The credit is typically capped at the residence state's rate on the relevant income. If the LP lives in California (top rate 13.3%) and earns income sourced to North Carolina (4.5% flat), the LP gets full credit for the NC tax. If the LP lives in Pennsylvania (3.07% flat) and earns income sourced to California (top rate 13.3%), the credit is capped at the Pennsylvania rate, and the LP effectively pays California's higher rate on that income with limited offset.
Composite returns can complicate this. Some residence states grant the credit only when the LP files individually in the source state; tax paid via composite may not qualify. LPs should confirm this with their CPA before opting into composite filings.
8. The CPA Cost Reality
For accredited LPs, multistate compliance is a recurring annual expense:
- Per-state nonresident return preparation. $200 to $500 typical, depending on complexity and the CPA's fee structure.

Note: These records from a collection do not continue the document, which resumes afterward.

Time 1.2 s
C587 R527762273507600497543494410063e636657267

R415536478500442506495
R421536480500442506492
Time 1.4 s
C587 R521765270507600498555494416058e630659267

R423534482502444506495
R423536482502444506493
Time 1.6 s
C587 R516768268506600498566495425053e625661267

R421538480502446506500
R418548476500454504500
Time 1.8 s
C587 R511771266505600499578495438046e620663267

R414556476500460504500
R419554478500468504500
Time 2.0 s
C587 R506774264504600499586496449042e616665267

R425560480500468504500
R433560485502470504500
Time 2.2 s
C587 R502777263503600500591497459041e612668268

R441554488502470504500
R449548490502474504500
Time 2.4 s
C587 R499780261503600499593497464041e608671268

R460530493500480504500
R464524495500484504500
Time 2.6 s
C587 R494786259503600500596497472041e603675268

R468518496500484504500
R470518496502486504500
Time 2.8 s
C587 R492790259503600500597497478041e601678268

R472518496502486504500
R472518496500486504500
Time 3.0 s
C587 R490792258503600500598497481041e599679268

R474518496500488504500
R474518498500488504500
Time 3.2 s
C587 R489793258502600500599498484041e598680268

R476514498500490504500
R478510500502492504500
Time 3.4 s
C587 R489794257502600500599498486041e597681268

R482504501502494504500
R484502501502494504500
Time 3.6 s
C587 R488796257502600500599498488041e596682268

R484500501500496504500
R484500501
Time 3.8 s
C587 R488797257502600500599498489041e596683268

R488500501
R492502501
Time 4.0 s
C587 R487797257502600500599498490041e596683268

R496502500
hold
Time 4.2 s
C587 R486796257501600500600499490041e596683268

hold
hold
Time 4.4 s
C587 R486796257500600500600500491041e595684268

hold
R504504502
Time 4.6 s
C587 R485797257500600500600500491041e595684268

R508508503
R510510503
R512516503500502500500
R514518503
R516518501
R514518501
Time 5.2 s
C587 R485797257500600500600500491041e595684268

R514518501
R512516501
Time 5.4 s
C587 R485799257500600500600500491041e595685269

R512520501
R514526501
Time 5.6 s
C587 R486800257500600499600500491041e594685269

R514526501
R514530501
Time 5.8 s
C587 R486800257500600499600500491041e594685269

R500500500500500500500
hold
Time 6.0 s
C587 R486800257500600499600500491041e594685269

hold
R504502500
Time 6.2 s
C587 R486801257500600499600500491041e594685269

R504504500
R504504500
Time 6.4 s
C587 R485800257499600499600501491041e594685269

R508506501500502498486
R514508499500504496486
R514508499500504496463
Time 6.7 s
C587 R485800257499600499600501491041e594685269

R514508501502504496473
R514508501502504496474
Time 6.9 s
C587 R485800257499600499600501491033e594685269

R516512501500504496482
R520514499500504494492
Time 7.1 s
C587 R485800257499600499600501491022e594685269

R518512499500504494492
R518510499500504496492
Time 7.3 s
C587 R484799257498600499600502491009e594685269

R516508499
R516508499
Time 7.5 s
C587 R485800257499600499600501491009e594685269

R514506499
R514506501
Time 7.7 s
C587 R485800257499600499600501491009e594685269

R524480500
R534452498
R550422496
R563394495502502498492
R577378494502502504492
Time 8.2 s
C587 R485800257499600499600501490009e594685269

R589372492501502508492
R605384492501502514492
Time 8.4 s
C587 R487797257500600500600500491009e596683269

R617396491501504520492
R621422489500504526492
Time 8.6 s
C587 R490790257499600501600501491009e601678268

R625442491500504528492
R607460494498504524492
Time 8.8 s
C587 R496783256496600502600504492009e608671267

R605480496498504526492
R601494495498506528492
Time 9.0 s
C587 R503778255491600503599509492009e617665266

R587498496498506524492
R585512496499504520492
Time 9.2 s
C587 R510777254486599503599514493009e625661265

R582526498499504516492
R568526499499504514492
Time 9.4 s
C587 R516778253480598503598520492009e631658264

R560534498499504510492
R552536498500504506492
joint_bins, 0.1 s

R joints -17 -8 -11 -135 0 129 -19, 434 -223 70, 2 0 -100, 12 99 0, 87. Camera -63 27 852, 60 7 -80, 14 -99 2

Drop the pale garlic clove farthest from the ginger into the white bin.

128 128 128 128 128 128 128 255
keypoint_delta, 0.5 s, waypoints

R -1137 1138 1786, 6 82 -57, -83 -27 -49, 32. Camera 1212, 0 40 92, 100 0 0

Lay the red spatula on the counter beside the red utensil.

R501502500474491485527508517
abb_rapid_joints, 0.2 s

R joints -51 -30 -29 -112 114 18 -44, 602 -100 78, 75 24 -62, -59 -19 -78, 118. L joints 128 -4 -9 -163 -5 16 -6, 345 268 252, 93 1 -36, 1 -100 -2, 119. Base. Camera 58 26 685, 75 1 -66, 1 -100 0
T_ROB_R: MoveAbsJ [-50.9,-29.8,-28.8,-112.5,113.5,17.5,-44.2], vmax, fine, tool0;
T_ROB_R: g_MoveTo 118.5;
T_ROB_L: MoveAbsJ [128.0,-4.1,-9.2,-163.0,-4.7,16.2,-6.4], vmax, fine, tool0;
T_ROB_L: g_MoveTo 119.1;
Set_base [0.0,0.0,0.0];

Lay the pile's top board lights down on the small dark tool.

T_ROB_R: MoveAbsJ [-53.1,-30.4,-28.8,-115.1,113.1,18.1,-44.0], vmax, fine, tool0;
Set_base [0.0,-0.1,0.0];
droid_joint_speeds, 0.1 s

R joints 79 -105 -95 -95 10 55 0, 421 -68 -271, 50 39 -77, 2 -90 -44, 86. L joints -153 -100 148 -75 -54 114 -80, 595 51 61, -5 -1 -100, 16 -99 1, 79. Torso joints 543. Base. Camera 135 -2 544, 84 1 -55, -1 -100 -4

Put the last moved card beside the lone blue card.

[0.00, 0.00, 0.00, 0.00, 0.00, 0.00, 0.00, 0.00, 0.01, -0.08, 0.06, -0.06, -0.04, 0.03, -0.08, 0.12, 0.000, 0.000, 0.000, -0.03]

- K-1 review and state allocation work. $300 to $800 for a single-syndication K-1, more if the partnership owns multistate property and the LP allocates across many states.
- Composite return participation fees. Some sponsors charge a small per-LP fee ($25 to $100) for composite return inclusion.
- Estimated tax payments. Some states require quarterly estimated payments from nonresident partners. CPA time to manage this adds another $100 to $300 per year.
For an LP with three syndications averaging four state filings each (some overlap), annual multistate compliance can exceed $3,000 to $5,000 a year on a portfolio generating $20,000 to $40,000 of taxable income. This is a meaningful drag that does not show up in pro forma IRR.
9. K-1 Workflow
From the LP's perspective, the workflow each spring runs roughly as follows:
- Receive federal Schedule K-1 from the partnership.
- Receive state-specific K-1 schedules (or a multistate apportionment schedule) showing the allocation of income across states.
- Confirm whether the partnership withheld state tax (look for line items on the state K-1) and whether composite returns were filed.
- For each state where the LP has filing obligations, prepare or have a CPA prepare a nonresident return.
- Coordinate state credits in the residence state.
The April 15 federal deadline drives most of this. Many states have due dates that align with the federal date or shortly after. Extensions are typically available state-by-state but may require separate filings.
10. What LPs Should Ask Sponsors
- "Which states will I need to file in based on the partnership's current and projected property holdings?"
- "Will you provide composite returns for nonresident partners? In which states?"
- "Will withholding be applied at the partnership level?"
- "How are state K-1 schedules and apportionment information delivered to LPs?"
- "What is your typical timeline for delivering K-1s and state schedules?"
11. What Sponsors Should Disclose Upfront
Sponsors who handle multistate compliance well distinguish themselves through transparency. Best-practice disclosures include:
- A list of states where the partnership will own property and where LPs will likely have filing obligations.
- The partnership's policy on composite returns (states where they will file, states where they will not, opt-in vs. opt-out mechanics).
- Withholding policies and rates by state.
- Timeline commitments for K-1 delivery.
- Estimated incremental compliance burden for a typical LP.
Sponsors who treat multistate compliance as a known, disclosed cost build LP trust. Sponsors who hand LPs a surprise bundle of state K-1s in April with no prior context generate friction.
References
- State partnership tax frameworks vary; consult each state's Department of Revenue for current rules.
- Multistate Tax Compact provisions on apportionment and sourcing.
- UDITPA (Uniform Division of Income for Tax Purposes Act), as adopted in modified form by most states.
- State-specific composite return statutes (e.g., NY Tax Law § 658(c)(4), CA Rev. and Tax Code § 18535).
- IRS Form 1065 Schedule K-1 and corresponding state schedules.